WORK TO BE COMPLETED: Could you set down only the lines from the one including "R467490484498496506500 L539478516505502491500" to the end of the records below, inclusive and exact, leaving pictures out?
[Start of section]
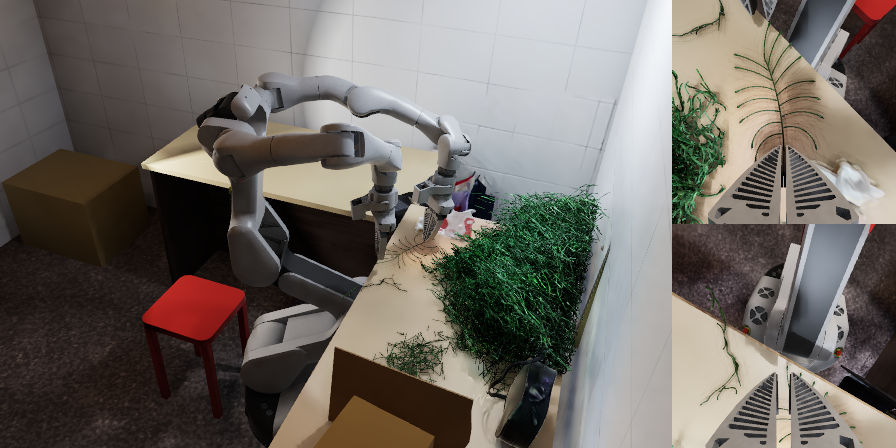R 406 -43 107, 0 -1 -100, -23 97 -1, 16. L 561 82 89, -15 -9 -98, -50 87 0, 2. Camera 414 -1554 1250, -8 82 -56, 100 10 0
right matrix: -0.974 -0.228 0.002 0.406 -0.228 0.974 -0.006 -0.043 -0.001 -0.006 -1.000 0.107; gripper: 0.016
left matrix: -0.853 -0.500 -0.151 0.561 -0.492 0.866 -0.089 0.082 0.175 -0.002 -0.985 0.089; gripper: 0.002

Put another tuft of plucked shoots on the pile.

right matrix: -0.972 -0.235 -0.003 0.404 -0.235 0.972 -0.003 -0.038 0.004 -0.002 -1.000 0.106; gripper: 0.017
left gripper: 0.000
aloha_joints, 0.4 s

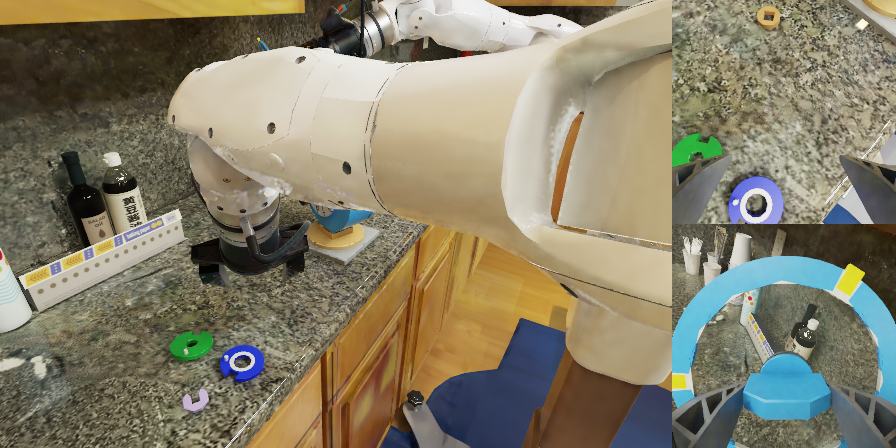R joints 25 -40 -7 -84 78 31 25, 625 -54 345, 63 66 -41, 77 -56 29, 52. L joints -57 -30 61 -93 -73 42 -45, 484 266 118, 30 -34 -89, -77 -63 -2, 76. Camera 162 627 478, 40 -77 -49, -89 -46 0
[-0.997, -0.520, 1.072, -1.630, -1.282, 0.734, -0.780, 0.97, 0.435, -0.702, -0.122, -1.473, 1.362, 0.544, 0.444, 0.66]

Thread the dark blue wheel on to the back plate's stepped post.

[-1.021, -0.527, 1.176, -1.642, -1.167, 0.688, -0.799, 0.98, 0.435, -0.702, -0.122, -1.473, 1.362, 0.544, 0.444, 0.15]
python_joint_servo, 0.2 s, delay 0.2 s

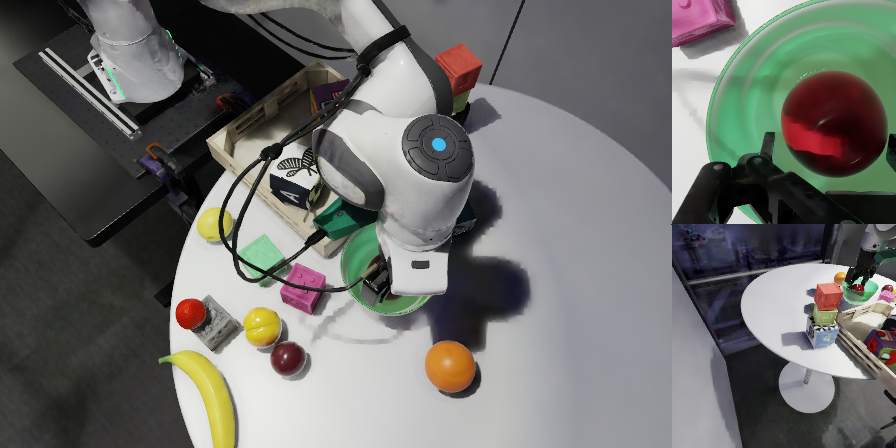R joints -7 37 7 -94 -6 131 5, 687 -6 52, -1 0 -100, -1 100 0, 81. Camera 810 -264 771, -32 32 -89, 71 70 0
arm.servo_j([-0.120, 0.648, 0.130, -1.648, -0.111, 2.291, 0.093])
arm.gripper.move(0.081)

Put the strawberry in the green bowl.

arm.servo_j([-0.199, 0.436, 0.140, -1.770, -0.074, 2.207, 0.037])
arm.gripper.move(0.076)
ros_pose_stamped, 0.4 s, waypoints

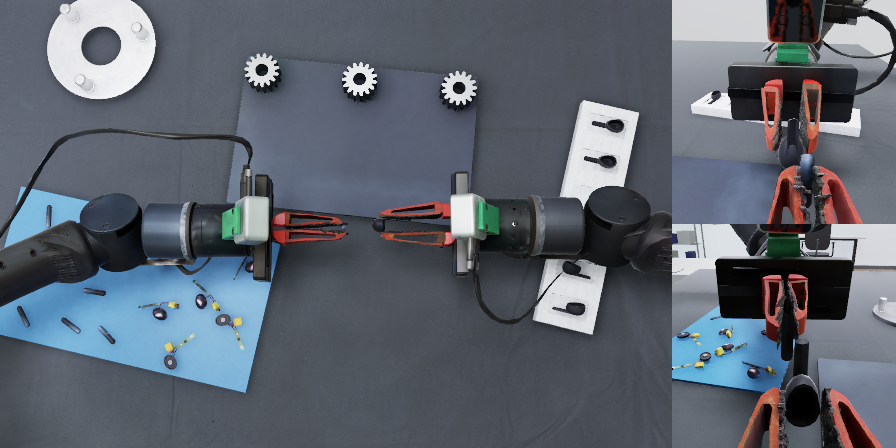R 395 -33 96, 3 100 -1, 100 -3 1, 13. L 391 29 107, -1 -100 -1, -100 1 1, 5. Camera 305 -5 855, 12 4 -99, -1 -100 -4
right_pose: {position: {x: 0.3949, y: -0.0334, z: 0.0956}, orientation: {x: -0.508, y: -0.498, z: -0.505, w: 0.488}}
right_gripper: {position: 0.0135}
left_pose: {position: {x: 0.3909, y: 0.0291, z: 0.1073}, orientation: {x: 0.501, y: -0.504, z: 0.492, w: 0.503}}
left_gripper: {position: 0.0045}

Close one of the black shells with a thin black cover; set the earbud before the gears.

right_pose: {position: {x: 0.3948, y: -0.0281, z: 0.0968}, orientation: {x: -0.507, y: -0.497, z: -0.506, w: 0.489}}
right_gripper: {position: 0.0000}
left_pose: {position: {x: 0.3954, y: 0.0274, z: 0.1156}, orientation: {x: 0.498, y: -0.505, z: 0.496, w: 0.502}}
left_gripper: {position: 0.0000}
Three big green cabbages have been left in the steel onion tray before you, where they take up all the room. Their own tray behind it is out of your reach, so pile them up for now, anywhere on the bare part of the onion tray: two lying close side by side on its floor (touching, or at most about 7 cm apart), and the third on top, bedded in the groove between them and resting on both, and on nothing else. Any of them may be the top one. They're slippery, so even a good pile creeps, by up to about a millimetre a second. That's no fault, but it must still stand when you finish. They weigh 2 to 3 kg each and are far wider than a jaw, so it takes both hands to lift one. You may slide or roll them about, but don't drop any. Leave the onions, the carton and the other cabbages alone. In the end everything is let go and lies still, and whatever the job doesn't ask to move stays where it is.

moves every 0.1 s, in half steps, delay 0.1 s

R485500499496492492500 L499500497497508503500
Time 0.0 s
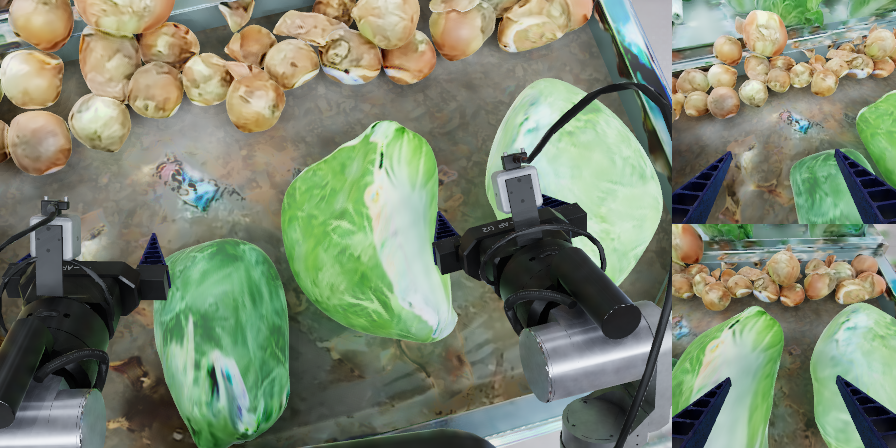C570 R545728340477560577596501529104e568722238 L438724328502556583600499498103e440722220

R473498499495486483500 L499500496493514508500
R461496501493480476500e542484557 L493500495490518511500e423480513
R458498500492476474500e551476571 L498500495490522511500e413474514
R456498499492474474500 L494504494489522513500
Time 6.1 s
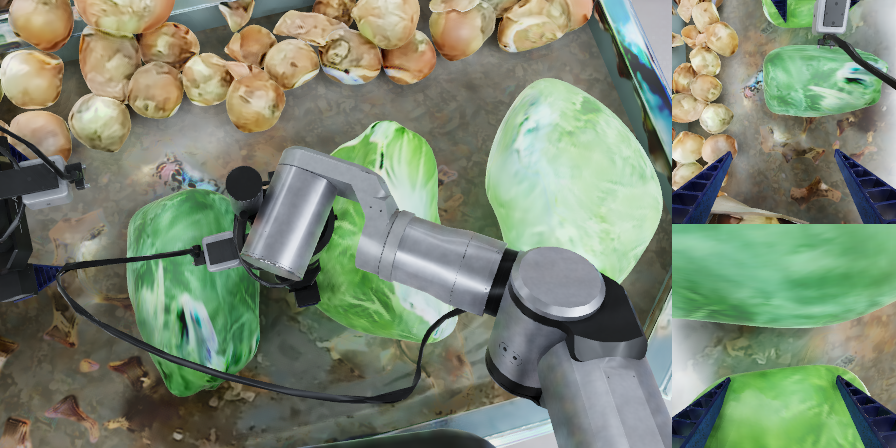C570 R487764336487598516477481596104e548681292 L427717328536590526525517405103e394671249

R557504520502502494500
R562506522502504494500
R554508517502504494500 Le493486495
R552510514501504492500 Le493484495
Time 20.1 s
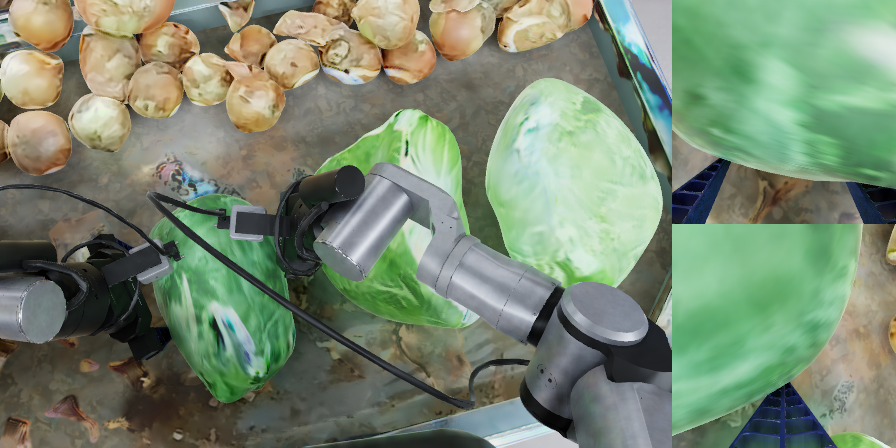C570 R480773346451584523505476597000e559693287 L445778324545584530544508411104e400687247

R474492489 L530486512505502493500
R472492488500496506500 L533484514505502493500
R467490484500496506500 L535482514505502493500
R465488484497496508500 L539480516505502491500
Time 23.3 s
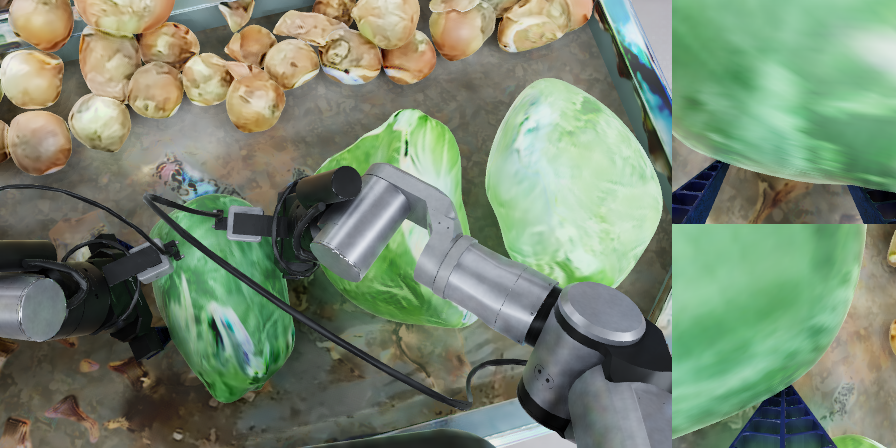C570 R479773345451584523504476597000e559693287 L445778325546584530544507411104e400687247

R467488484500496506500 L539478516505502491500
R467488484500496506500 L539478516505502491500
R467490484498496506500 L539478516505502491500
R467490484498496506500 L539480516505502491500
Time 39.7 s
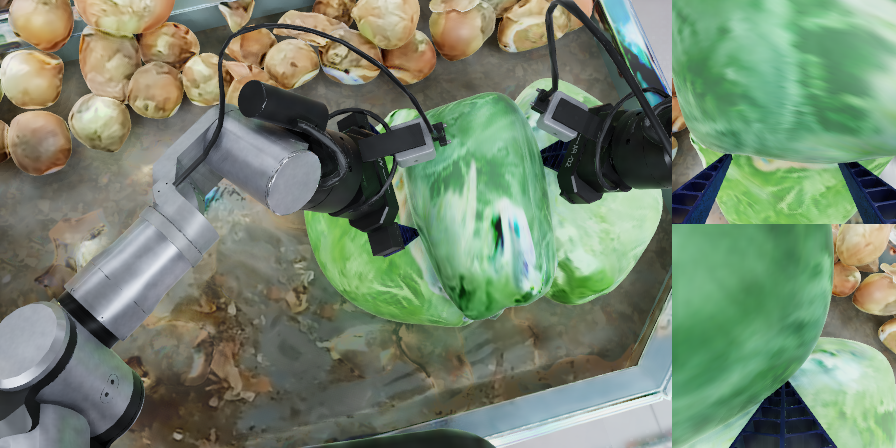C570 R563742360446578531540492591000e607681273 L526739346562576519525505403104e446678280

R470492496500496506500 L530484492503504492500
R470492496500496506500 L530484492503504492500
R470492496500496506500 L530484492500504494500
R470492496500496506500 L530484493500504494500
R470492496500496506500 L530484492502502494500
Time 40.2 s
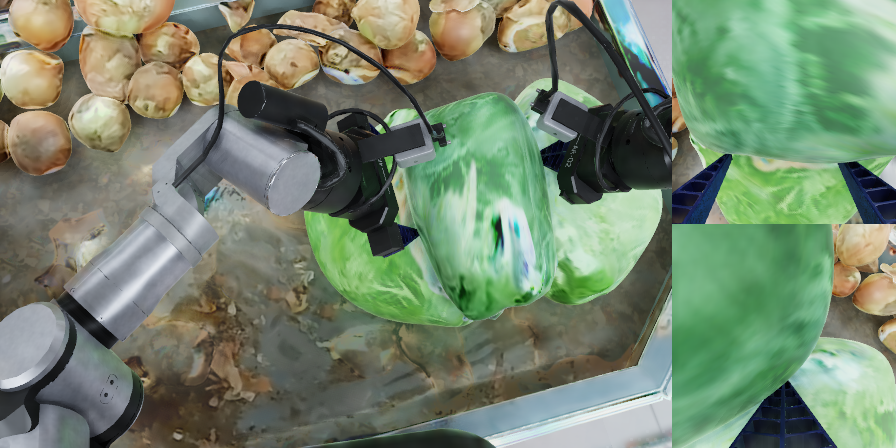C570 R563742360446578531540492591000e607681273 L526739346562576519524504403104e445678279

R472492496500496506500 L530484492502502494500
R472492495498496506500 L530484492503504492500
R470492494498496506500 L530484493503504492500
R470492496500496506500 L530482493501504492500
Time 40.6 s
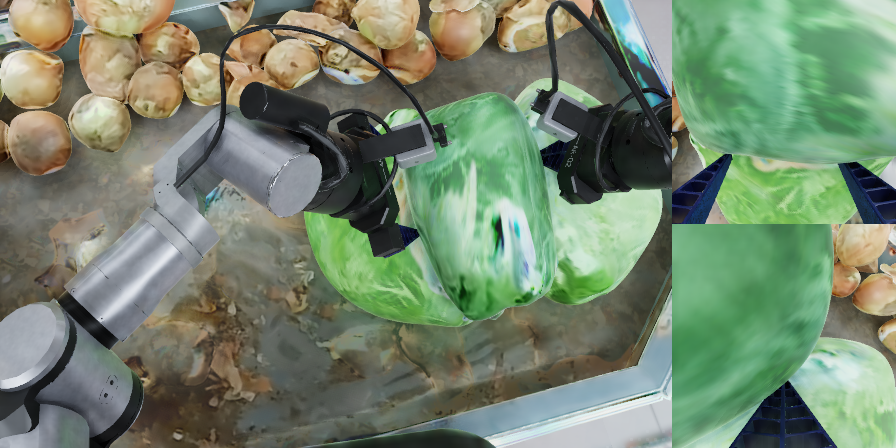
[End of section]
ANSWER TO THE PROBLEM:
R467490484498496506500 L539478516505502491500
R467490484498496506500 L539480516505502491500
Time 39.7 s
C570 R563742360446578531540492591000e607681273 L526739346562576519525505403104e446678280

R470492496500496506500 L530484492503504492500
R470492496500496506500 L530484492503504492500
R470492496500496506500 L530484492500504494500
R470492496500496506500 L530484493500504494500
R470492496500496506500 L530484492502502494500
Time 40.2 s
C570 R563742360446578531540492591000e607681273 L526739346562576519524504403104e445678279

R472492496500496506500 L530484492502502494500
R472492495498496506500 L530484492503504492500
R470492494498496506500 L530484493503504492500
R470492496500496506500 L530482493501504492500
Time 40.6 s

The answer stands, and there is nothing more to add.